Trata-se de um exame

- feito no condenado

- por um profissional

- com o objetivo de verificar

- se este apenado tem aptidão física e psíquica para progredir de regime.

 

A doutrina afirma que se trata de um exame de cunho biopsicossocial do criminoso a fim de formar um diagnóstico de sua personalidade e, assim, obter um prognóstico criminal.

Desse modo, tem por objetivo detalhar a personalidade do delinquente, sua imputabilidade ou não, o teor de sua periculosidade, a sensibilidade à pena e a probabilidade de sua correção (PENTEADO FILHO, Nestor Sampaio. Manual esquemático de criminologia. 2ª ed., São Paulo: Saraiva, 2012).

A partir disso, o exame criminológico fornece subsídios para o magistrado decidir se deve ou não conceder a progressão de regime.

 

Breve histórico do exame criminológico na legislação

Redação original da LEP:

O art. 112 da Lei de Execuções Penais, em sua redação original, mencionava expressamente o exame criminológico para a progressão de regime.
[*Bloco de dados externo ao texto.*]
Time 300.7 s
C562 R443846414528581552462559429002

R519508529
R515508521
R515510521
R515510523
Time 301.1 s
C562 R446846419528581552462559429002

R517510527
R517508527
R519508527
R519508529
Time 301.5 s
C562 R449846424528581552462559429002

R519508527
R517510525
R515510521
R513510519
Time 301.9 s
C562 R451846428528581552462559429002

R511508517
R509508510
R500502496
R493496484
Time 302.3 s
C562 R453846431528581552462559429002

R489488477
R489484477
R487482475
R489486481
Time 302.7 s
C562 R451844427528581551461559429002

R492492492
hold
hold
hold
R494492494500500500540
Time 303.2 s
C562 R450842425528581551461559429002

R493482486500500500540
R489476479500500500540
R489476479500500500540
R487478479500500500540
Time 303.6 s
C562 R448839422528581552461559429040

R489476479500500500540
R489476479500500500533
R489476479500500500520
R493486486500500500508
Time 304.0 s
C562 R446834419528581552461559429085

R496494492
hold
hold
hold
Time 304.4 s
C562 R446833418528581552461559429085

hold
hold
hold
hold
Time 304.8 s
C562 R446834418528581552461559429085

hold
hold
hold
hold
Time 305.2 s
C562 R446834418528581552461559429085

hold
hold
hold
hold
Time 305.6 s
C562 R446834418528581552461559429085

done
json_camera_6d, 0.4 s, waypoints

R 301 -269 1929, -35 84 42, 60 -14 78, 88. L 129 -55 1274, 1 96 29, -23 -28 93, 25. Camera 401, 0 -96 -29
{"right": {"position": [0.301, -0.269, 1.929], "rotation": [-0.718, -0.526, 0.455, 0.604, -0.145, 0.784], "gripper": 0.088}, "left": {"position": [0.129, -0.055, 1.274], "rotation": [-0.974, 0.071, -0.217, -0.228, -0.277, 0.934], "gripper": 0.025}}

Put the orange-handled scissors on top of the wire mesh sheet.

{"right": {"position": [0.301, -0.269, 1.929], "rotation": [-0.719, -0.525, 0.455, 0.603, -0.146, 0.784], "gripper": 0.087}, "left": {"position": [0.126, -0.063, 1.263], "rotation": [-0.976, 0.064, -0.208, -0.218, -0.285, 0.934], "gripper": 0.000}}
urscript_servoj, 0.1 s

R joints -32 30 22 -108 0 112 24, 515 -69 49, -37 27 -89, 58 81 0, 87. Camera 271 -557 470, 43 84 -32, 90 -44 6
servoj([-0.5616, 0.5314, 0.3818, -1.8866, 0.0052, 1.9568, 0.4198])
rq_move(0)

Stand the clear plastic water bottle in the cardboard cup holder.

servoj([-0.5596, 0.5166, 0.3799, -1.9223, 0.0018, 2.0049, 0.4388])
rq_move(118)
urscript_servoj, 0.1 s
Veja a redação que perdurou de 1984 a 2003:

Art. 112. (...)

Parágrafo único. A decisão será motivada e precedida de parecer da Comissão Técnica de Classificação e do exame criminológico, quando necessário.

 

Lei 10.792/2003:

A Lei nº 10.792/2003 alterou esse art. 112 e deixou de mencionar a possibilidade de exigir exame criminológico. Veja como ficou a redação do art. 112 após a Lei nº 10.792/2003:

Art. 112. A pena privativa de liberdade será executada em forma progressiva com a transferência para regime menos rigoroso, a ser determinada pelo juiz, quando o preso tiver cumprido ao menos um sexto da pena no regime anterior e ostentar bom comportamento carcerário, comprovado pelo diretor do estabelecimento, respeitadas as normas que vedam a progressão. (Redação dada pela Lei nº 10.792, de 2003)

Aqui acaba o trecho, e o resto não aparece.